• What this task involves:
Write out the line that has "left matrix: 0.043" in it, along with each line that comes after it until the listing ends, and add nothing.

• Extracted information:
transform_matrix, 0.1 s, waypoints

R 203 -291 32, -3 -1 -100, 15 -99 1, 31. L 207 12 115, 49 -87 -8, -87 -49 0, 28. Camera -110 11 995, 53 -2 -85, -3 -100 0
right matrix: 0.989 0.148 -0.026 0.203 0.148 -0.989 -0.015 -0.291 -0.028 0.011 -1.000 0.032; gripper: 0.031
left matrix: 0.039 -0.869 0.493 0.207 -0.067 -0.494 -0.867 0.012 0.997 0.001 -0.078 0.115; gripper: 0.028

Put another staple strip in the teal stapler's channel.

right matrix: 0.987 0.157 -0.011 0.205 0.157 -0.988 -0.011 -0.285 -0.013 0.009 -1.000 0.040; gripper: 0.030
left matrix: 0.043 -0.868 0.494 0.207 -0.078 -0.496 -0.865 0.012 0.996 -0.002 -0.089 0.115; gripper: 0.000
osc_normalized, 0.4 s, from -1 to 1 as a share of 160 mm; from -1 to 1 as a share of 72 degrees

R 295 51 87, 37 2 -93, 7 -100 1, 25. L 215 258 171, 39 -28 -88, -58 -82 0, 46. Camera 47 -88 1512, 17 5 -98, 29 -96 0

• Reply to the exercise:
left matrix: 0.043 -0.868 0.494 0.207 -0.078 -0.496 -0.865 0.012 0.996 -0.002 -0.089 0.115; gripper: 0.000
osc_normalized, 0.4 s, from -1 to 1 as a share of 160 mm; from -1 to 1 as a share of 72 degrees

R 295 51 87, 37 2 -93, 7 -100 1, 25. L 215 258 171, 39 -28 -88, -58 -82 0, 46. Camera 47 -88 1512, 17 5 -98, 29 -96 0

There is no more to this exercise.